Besides collecting data related to the RTPTA model, additional data was collected related to the specific implementation of this SMSS. The additional questions focussed on satisfaction with the training given in using the system (training), patients’ options on conducting self-management through the system (self-management), contact with doctors (doctor), the time needed to use the system (time), the use of the creatinine device measuring kidney function (creatinine), the use of the blood pressure meter (blood pressure), and their feeling of conducting self-management at home (feeling, only asked at T1 as patients had to have experience with using the SMSS before being able to respond to these items, see Additional file 1). All items were rated on a 7-point Likert scale with 1 for totally disagree to 7 for totally agree with the statement.

Procedure

Intake and training procedure differed between patients receiving a kidney from a living donor and those receiving a kidney from a deceased donor.
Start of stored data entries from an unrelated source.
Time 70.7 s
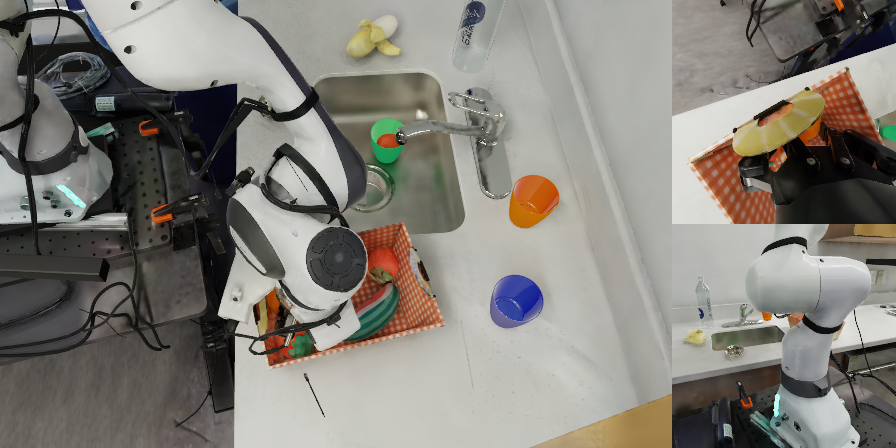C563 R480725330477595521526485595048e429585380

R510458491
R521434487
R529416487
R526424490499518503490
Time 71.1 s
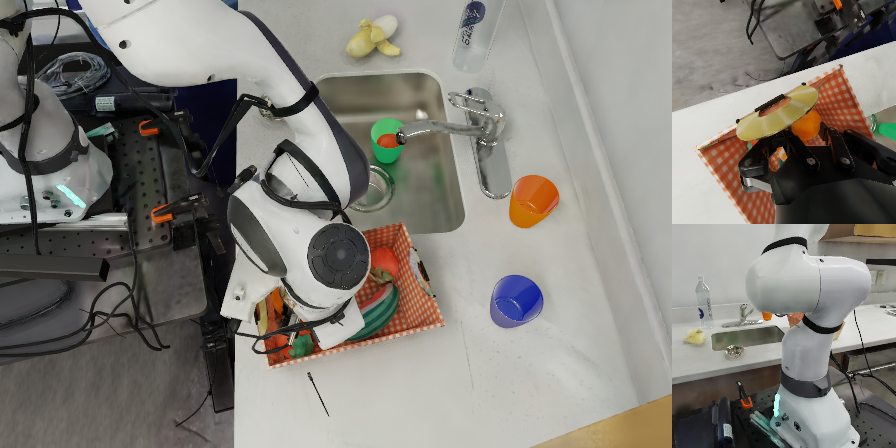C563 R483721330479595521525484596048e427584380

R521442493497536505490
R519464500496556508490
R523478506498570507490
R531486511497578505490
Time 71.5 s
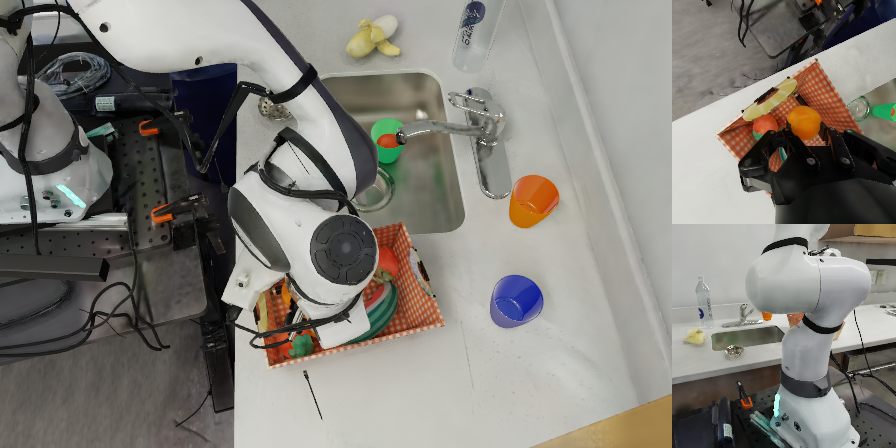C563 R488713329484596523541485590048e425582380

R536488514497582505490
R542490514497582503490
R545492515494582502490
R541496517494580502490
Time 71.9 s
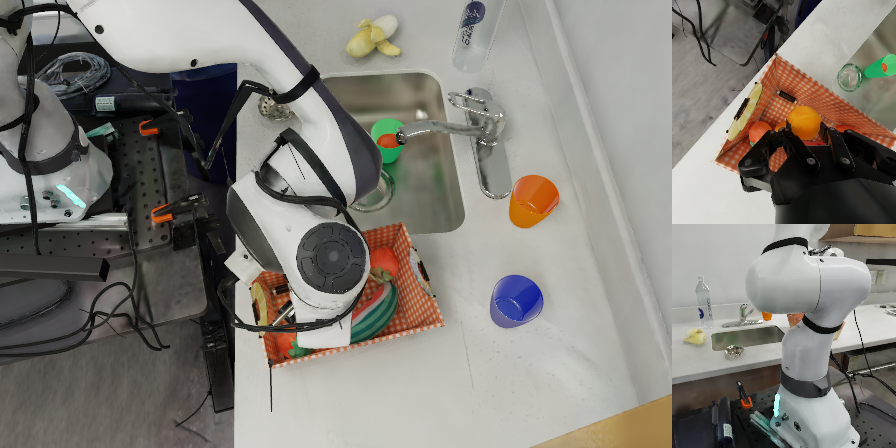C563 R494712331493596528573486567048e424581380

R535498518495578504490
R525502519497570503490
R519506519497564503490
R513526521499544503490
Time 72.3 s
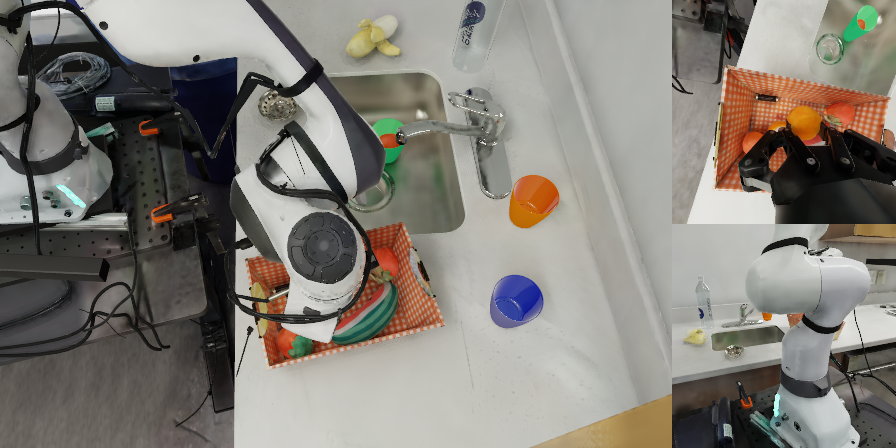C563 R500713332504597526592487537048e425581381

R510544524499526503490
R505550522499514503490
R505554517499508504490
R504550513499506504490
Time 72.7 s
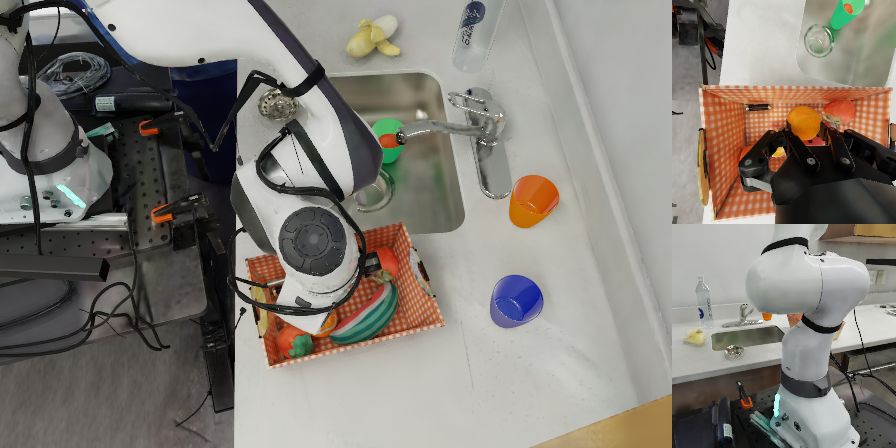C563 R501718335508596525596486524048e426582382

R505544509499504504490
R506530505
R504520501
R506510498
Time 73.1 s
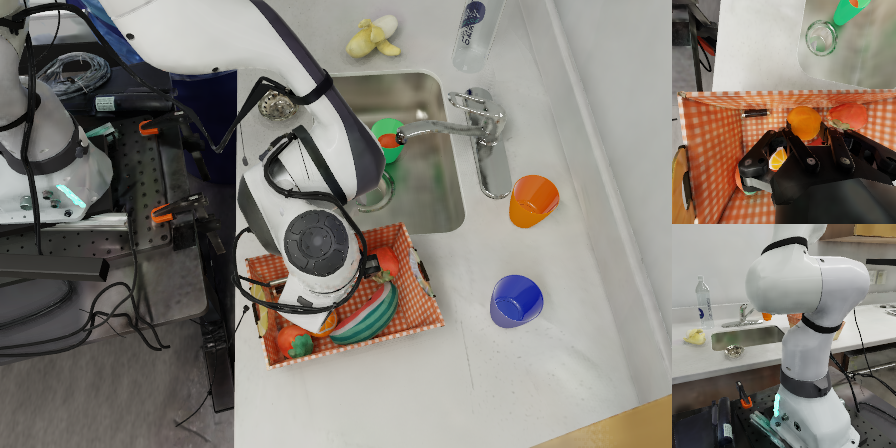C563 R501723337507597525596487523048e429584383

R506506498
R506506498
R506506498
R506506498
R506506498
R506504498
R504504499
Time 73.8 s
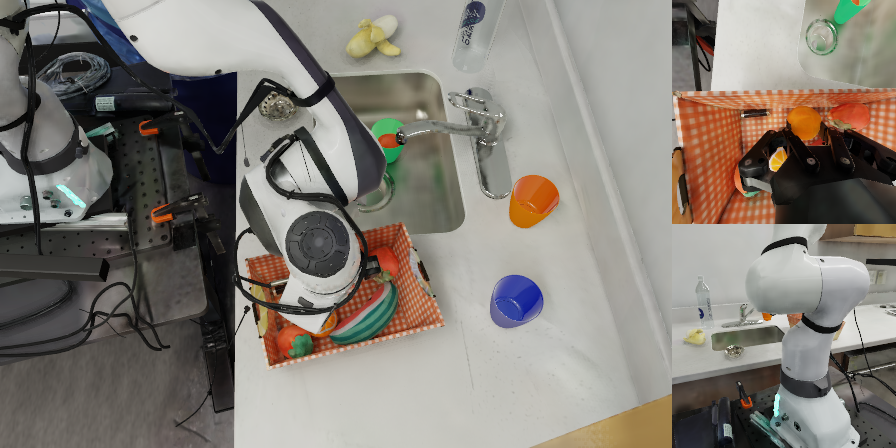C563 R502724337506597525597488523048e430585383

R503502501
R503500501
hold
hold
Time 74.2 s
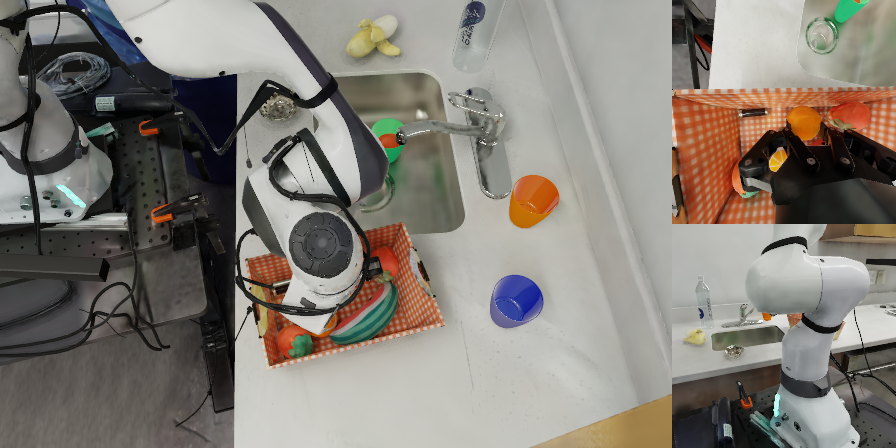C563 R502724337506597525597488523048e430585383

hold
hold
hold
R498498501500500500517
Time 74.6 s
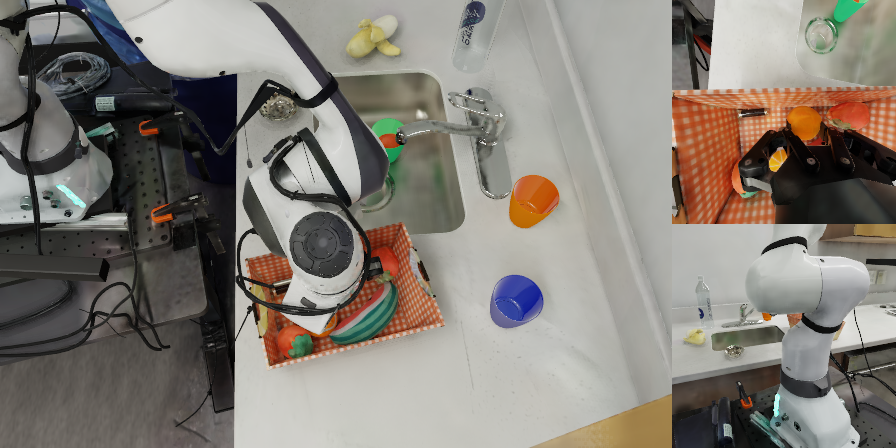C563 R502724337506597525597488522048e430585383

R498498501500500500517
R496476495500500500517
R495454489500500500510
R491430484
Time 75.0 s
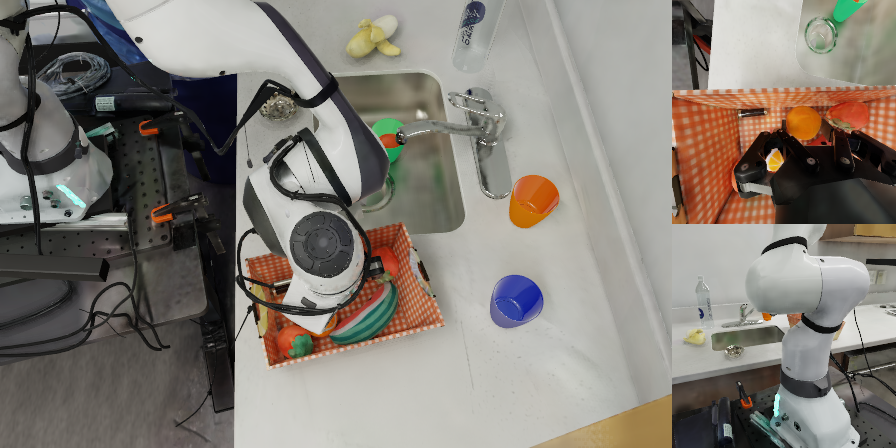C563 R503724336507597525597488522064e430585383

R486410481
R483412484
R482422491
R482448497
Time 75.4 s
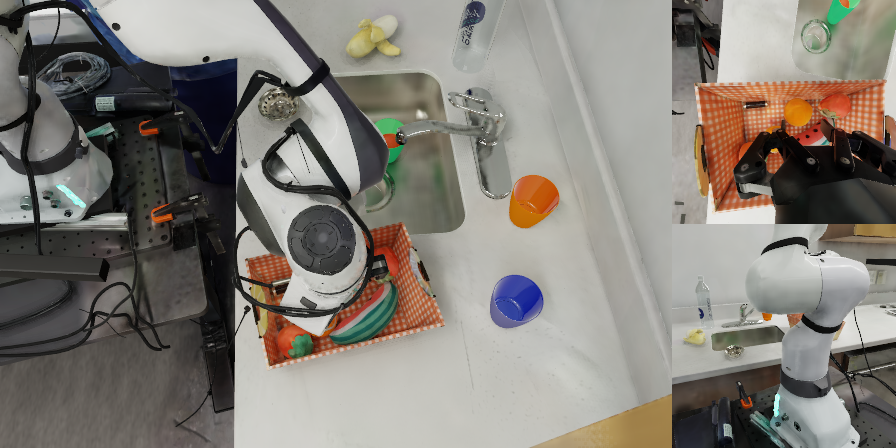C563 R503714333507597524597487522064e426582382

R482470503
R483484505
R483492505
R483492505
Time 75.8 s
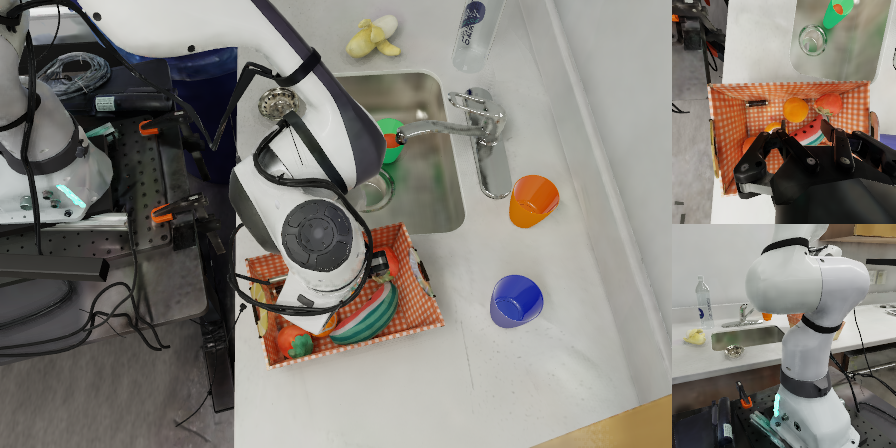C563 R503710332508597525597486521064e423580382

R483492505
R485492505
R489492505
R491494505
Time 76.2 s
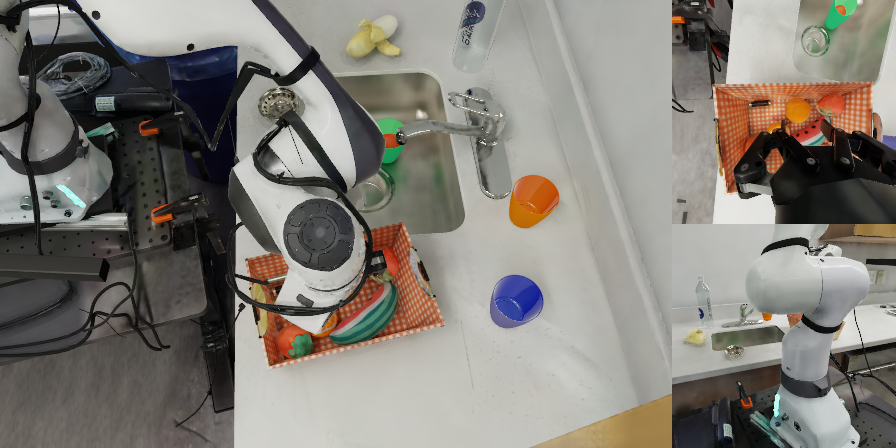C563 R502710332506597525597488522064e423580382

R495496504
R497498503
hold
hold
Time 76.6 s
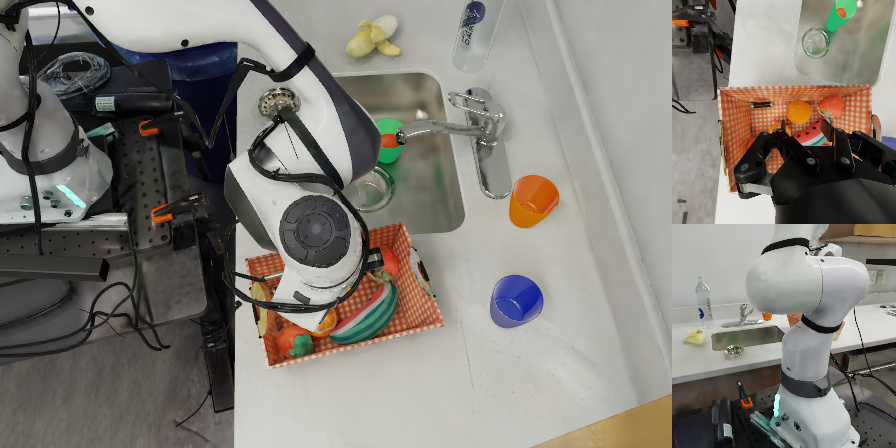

For recipients of a living donor kidney, the transplantation procedure could be well prepared, so they received an explanation about the experiment, signed the consent form, and got access to MNI website and eLearning before the transplantation. They were explained how to use the system and were encouraged to try it themselves before transplantation. For patients who received a kidney from a deceased donor, the whole procedure was postponed to after transplantation, but was preferably arranged before discharge from the hospital. Around the day of discharge (T0), all patients were asked to complete the T0 questionnaire. At home, patients were asked to use the system regularly, according to a predefined schema for 1 year: measure and log the data daily during the first 4 weeks, every other day for week 5–9, twice a week for week 10–15, and weekly from week 16 onwards. After 4 months of using the system (T1), patients were again asked to complete the questionnaire. Both the baseline and the follow-up questionnaires were distributed in paper form.

Participants

The intervention group consisted of renal transplantation patients who had their most recent transplantation in the LUMC. Sixty-five patients were enrolled into the trial, fifty of them responded to the questionnaire at least once, and 47 completed the 1-year trial. Eighteen patients dropped out: one patient’s transplantation was cancelled, four patients cancelled participation before start, one patient was excluded due to high level of creatinine after transplantation, two patients died before start, one patient died after start, four patients never used the system, and five patients quitted after using the system for a while. These five patients indicated a variety of reasons for this: variety in self-measured creatinine values (n = 3), stress caused by self-monitoring (n = 1), and too little benefit (n = 1). The profile of the participants who responded to T0 and T1 questionnaire is shown in Table 1. In both cases, 46 patients completed the questionnaires. Although these populations were not made up of the exact same responding patients, no significant differences in profile were found between the populations who responded at T0 and T1.
Table 1
Participant profile
Participants
T0
T1
Number
46
46
 Male (%)
30 (65.22%)
29 (63.04%)
 Living donor recipients (%)
40 (86.96%)
39 (84.78%)
 Dialysis before transplant (%)
24 (53.17%)
23 (50.00%)
Age at transplant (sd)
51.43 (14.09)
51.87 (14.33)
Educational level
 Median (number, %)
Middle (24, 53.17%)
Middle (22, 47.82%)
 Mode (number, %)
Middle (24, 53.17%)
Middle (22, 47.82%)
Number of kidney transplants
 1
43 (93.48%)
42 (91.30%)
 2
3 (6.52%)
4 (8.70%)
PIH - knowledge score (sd)
7.88 (1.31)
7.96 (1.33)

Data preparation

Not applicable and missing data

A distinction was made between situations where participant specifically indicated that a question was not applicable (NA) for them, or when they had left the question unanswered, i.e. missing values. The relative NA percentage, i.e., the number of NA/(the number of participants - the number of missing values) × 100% for each item was calculated. The majority of questionnaire items (77.03%) had less than 5% of the participants rated the question as NA. However, items with a relative NA percentage above 1.5 × interquartile range (4.88%) + 3rd quartile (4.88%) = 12.20% were regarded as outliers [50] as apparently an unusual number of patients considered them as not applicable to their situation and were therefore not appropriate items to capture the underlying constructs across the patient sample. Twelve items (18%) turned out to be outliers and were therefore removed from the analysis, leading to the removal of the social influence construct all together and facilitating condition item 3 and 4 (all at T0 and T1, Additional file 1). For the remaining items, ‘not applicable’ was treated as missing.
There were 394 (12.71%) values missing in total. Fifteen out of fifty (30%) participants answered all the questionnaire items, and none of the items was answered by all participants. To avoid exclusion of participants and thereby biasing the analysis [51], Maximum Likelihood methods using the expectation–maximization (EM) algorithm was applied to substitute missing data of the RTPTA questionnaire items. This method produces unbiased parameter estimates with missing (completely) at random data [52]. Patients’ age, gender, type of donor, and pre-transplant status were used as predictors.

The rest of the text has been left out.